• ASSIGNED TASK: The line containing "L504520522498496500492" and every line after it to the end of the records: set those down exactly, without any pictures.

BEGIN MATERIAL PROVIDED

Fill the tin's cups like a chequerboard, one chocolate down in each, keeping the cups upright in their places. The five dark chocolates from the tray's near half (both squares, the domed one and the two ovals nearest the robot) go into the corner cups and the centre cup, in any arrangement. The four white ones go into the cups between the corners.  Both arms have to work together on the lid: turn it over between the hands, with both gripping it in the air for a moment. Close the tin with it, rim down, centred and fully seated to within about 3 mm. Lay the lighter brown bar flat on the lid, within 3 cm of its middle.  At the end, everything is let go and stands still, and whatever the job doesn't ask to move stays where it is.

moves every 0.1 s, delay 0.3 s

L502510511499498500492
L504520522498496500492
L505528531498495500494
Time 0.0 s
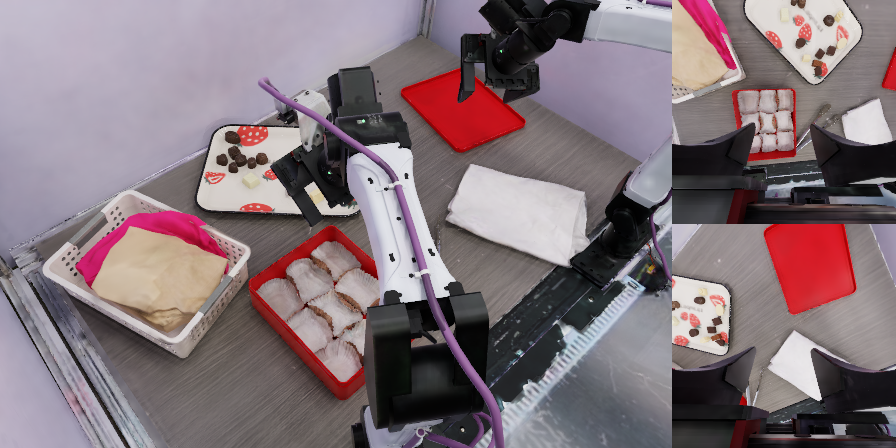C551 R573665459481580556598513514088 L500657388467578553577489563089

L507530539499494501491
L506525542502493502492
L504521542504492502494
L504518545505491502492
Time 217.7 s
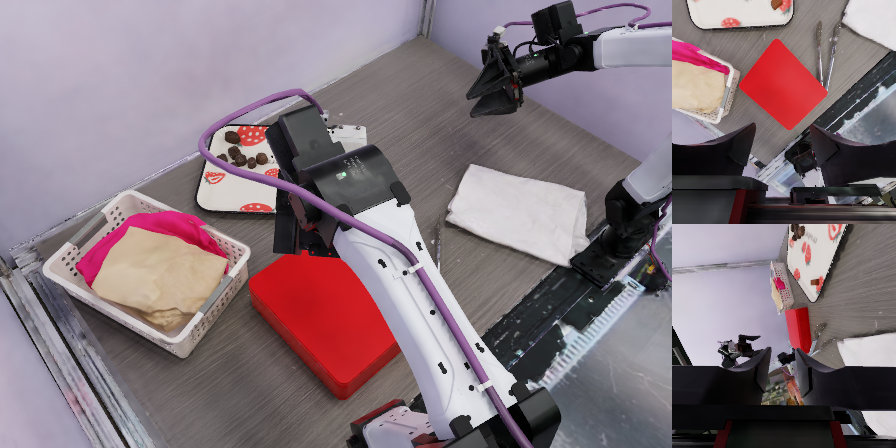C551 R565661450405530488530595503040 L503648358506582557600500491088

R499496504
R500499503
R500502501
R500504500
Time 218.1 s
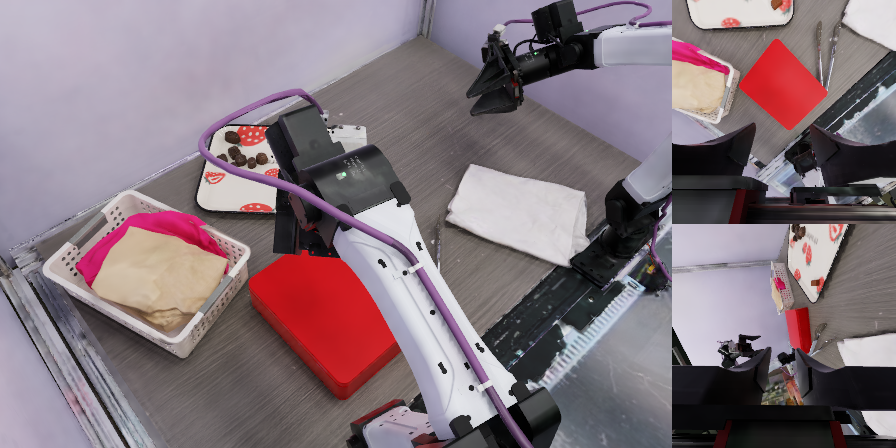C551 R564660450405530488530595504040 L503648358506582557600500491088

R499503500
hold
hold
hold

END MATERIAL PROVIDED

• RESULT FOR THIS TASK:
L504520522498496500492
L505528531498495500494
Time 0.0 s
C551 R573665459481580556598513514088 L500657388467578553577489563089

L507530539499494501491
L506525542502493502492
L504521542504492502494
L504518545505491502492
Time 217.7 s
C551 R565661450405530488530595503040 L503648358506582557600500491088

R499496504
R500499503
R500502501
R500504500
Time 218.1 s
C551 R564660450405530488530595504040 L503648358506582557600500491088

R499503500
hold
hold
hold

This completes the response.